What is a property worth?
Real Estate Calculations
There are many approaches to determining the value of a piece of commercial property or commercial investment. Often it is best to use a more than one approach to reach the true value of a property. Below are few of the most common methods for determining the value of commercial real.
Values real estate based on "what would it cost to replace the building in its current form with the value of the land added to it?" The cost approach sounds like a straightforward and easy-to-calculate method for determining value, but it is difficult to implement. Getting an apprised value for the cost of the existing structure can be difficult in some markets. Furthermore, the market value of the existing prosperity may be very different from its construction cost.
Sale Comparison Approach
This approach looks at the price at which other real estate property with similar characteristics (location, size, age, etc.) has recently been sold or valued. Most residential real estate is appraised or valued using this method. At times, this can also be a difficult method to implement: a comparable property may be hard to identify (especially if the property in question has unique features) or there may not be any sales of comparable properties in the recent past.
The Income Approach
This approach uses a perpetuity discount type of model. The net income derived from the property is discounted at a market required rate of return. The appraisal value = net operating income (NOI)/market cap rate. The Market cap rate is found by benchmark NOI/benchmark transaction price. The problem with this approach is that long-term tenants may not be paying current market rates, depressing the value of the investment. An inflationary environment may also take a bite out of the value of the property.
Discounted After-Tax Cash Flow Approach
Calculating the value of the discounted cash flows from a real estate investment can act as a validation or check on other valuation methods. This approach takes into account the investor's individual tax bracket, depreciation and any interest payments.

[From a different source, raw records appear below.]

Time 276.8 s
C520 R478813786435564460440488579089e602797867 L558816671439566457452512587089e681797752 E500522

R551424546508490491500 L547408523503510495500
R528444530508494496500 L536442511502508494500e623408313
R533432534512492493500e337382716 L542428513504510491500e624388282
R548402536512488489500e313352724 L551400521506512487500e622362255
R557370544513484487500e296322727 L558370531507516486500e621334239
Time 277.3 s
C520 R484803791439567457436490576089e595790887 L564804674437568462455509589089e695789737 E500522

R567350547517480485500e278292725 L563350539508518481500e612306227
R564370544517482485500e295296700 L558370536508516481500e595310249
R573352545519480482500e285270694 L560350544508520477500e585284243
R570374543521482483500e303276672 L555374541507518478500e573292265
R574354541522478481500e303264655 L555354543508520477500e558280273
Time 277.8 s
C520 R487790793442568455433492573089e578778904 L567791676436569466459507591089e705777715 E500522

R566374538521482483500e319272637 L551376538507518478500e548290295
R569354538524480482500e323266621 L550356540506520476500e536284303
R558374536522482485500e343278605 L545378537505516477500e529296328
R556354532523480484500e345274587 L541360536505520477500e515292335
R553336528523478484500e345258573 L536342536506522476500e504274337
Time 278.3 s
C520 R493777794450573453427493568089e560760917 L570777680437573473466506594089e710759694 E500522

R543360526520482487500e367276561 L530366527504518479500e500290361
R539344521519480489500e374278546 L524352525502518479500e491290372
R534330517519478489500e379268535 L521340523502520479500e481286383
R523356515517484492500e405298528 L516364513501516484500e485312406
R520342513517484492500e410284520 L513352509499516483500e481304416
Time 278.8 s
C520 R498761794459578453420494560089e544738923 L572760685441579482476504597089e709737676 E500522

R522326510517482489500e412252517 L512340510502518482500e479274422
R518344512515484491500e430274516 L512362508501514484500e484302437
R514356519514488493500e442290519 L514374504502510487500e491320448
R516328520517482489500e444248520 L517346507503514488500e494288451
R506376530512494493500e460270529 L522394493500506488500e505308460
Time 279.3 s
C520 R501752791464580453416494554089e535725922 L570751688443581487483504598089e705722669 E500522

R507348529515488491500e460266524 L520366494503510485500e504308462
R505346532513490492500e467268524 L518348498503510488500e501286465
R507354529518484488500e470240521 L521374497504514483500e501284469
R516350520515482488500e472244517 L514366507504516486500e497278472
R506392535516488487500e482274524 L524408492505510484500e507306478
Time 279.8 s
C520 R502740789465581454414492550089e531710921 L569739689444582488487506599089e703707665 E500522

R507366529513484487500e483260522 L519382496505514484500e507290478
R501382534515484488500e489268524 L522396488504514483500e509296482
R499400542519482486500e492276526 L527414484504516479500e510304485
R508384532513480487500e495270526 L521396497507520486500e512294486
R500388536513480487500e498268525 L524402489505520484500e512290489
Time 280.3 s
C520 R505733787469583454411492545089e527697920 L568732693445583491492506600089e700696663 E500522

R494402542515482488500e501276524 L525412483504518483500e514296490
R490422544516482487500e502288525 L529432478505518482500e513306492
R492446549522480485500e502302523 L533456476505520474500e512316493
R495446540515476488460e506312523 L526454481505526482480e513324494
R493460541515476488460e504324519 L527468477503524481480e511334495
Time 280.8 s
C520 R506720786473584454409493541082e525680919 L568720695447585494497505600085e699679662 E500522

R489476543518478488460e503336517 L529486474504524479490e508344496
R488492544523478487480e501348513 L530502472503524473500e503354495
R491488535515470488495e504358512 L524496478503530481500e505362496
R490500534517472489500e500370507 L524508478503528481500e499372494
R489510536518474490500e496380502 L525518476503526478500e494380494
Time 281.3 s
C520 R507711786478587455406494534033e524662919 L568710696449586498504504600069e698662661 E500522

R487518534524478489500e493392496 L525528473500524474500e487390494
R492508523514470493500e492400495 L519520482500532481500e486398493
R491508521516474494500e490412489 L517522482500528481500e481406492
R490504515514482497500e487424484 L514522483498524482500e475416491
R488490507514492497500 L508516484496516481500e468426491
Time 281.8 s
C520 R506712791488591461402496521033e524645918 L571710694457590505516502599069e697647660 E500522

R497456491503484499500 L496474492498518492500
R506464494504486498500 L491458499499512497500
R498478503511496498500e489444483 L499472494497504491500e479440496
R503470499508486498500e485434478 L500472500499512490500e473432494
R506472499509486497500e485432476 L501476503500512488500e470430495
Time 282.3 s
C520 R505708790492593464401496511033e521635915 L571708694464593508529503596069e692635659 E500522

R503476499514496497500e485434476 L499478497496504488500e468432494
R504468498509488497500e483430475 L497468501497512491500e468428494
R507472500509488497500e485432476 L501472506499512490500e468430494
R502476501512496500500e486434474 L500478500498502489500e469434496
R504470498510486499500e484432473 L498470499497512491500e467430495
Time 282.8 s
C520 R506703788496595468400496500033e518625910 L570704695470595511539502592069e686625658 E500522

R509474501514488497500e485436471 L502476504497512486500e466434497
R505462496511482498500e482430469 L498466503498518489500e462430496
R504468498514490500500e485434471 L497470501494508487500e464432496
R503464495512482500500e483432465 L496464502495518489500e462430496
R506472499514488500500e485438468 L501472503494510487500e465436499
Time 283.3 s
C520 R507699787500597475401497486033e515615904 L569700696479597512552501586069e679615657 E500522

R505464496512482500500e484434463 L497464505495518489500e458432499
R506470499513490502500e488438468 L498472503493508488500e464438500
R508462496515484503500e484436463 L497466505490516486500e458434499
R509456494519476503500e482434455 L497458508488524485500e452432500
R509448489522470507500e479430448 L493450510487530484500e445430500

Calculate Net Operating Income from a Real Estate Investment
It is often helpful to know the Net Operating Income (NOI) for a property or know who to figure the NOI of a property. The following is a brief outline of the proces
Potential Gross Income
Scheduled Rent $120,000
Other Income $15,000
Total Potential Gross Income $135,000
Vacancy and Collection Loss (10%) ($12,000)
Effective Gross Income $123,000
Total Expenses $10,000
Comparable Property: NOI $115,000, which sold for $1,210,000
NOI/(Transaction Price): $115,000/$1,210,000 = 0.095 (9.5% cap rate)
NOI for Subject Property = $123,000 - $10,000 = $113,000
NOI/Cap Rate=$113,000/0.095 =$1,189,000*= Which is the amount this property is being valued at.